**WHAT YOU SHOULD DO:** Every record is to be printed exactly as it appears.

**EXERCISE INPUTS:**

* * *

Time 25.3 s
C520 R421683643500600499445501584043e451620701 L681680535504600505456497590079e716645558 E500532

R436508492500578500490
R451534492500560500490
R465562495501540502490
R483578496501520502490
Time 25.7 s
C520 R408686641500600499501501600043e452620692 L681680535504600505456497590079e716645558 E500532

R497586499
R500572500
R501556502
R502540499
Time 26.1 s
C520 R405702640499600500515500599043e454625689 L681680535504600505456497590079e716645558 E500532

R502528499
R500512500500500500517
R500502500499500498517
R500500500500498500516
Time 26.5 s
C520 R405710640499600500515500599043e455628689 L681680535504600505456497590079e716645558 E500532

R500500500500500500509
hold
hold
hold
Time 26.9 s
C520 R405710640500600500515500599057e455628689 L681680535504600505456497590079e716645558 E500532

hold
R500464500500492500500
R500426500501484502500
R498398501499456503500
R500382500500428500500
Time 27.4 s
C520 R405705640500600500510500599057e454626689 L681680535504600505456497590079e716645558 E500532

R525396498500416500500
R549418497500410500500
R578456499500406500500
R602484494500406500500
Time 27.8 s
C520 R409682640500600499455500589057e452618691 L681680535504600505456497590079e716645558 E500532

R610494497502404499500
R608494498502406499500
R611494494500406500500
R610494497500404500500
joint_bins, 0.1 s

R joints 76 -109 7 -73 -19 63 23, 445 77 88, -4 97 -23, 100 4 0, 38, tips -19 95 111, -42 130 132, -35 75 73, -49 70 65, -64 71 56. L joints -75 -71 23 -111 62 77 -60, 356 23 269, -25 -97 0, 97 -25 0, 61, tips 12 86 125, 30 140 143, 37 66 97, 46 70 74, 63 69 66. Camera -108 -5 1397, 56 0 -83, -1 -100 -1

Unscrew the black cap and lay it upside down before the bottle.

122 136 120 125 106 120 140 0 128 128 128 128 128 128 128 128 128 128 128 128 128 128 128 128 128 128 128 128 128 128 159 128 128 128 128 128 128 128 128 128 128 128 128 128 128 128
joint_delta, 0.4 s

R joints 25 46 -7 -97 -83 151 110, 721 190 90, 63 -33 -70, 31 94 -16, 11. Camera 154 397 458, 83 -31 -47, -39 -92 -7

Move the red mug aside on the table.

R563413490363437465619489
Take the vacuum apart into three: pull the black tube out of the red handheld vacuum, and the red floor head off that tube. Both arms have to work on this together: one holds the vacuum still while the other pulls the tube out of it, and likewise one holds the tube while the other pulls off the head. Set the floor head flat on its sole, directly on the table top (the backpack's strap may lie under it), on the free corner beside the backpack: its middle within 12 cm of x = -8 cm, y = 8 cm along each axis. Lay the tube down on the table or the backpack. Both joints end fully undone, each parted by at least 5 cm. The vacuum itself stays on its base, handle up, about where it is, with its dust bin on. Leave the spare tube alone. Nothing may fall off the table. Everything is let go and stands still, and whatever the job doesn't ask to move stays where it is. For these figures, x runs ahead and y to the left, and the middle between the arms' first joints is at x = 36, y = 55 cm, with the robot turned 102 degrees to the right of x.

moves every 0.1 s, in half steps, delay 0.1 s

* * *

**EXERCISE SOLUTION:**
Time 25.3 s
C520 R421683643500600499445501584043e451620701 L681680535504600505456497590079e716645558 E500532

R436508492500578500490
R451534492500560500490
R465562495501540502490
R483578496501520502490
Time 25.7 s
C520 R408686641500600499501501600043e452620692 L681680535504600505456497590079e716645558 E500532

R497586499
R500572500
R501556502
R502540499
Time 26.1 s
C520 R405702640499600500515500599043e454625689 L681680535504600505456497590079e716645558 E500532

R502528499
R500512500500500500517
R500502500499500498517
R500500500500498500516
Time 26.5 s
C520 R405710640499600500515500599043e455628689 L681680535504600505456497590079e716645558 E500532

R500500500500500500509
hold
hold
hold
Time 26.9 s
C520 R405710640500600500515500599057e455628689 L681680535504600505456497590079e716645558 E500532

hold
R500464500500492500500
R500426500501484502500
R498398501499456503500
R500382500500428500500
Time 27.4 s
C520 R405705640500600500510500599057e454626689 L681680535504600505456497590079e716645558 E500532

R525396498500416500500
R549418497500410500500
R578456499500406500500
R602484494500406500500
Time 27.8 s
C520 R409682640500600499455500589057e452618691 L681680535504600505456497590079e716645558 E500532

R610494497502404499500
R608494498502406499500
R611494494500406500500
R610494497500404500500
joint_bins, 0.1 s

R joints 76 -109 7 -73 -19 63 23, 445 77 88, -4 97 -23, 100 4 0, 38, tips -19 95 111, -42 130 132, -35 75 73, -49 70 65, -64 71 56. L joints -75 -71 23 -111 62 77 -60, 356 23 269, -25 -97 0, 97 -25 0, 61, tips 12 86 125, 30 140 143, 37 66 97, 46 70 74, 63 69 66. Camera -108 -5 1397, 56 0 -83, -1 -100 -1

Unscrew the black cap and lay it upside down before the bottle.

122 136 120 125 106 120 140 0 128 128 128 128 128 128 128 128 128 128 128 128 128 128 128 128 128 128 128 128 128 128 159 128 128 128 128 128 128 128 128 128 128 128 128 128 128 128
joint_delta, 0.4 s

R joints 25 46 -7 -97 -83 151 110, 721 190 90, 63 -33 -70, 31 94 -16, 11. Camera 154 397 458, 83 -31 -47, -39 -92 -7

Move the red mug aside on the table.

R563413490363437465619489
Take the vacuum apart into three: pull the black tube out of the red handheld vacuum, and the red floor head off that tube. Both arms have to work on this together: one holds the vacuum still while the other pulls the tube out of it, and likewise one holds the tube while the other pulls off the head. Set the floor head flat on its sole, directly on the table top (the backpack's strap may lie under it), on the free corner beside the backpack: its middle within 12 cm of x = -8 cm, y = 8 cm along each axis. Lay the tube down on the table or the backpack. Both joints end fully undone, each parted by at least 5 cm. The vacuum itself stays on its base, handle up, about where it is, with its dust bin on. Leave the spare tube alone. Nothing may fall off the table. Everything is let go and stands still, and whatever the job doesn't ask to move stays where it is. For these figures, x runs ahead and y to the left, and the middle between the arms' first joints is at x = 36, y = 55 cm, with the robot turned 102 degrees to the right of x.

moves every 0.1 s, in half steps, delay 0.1 s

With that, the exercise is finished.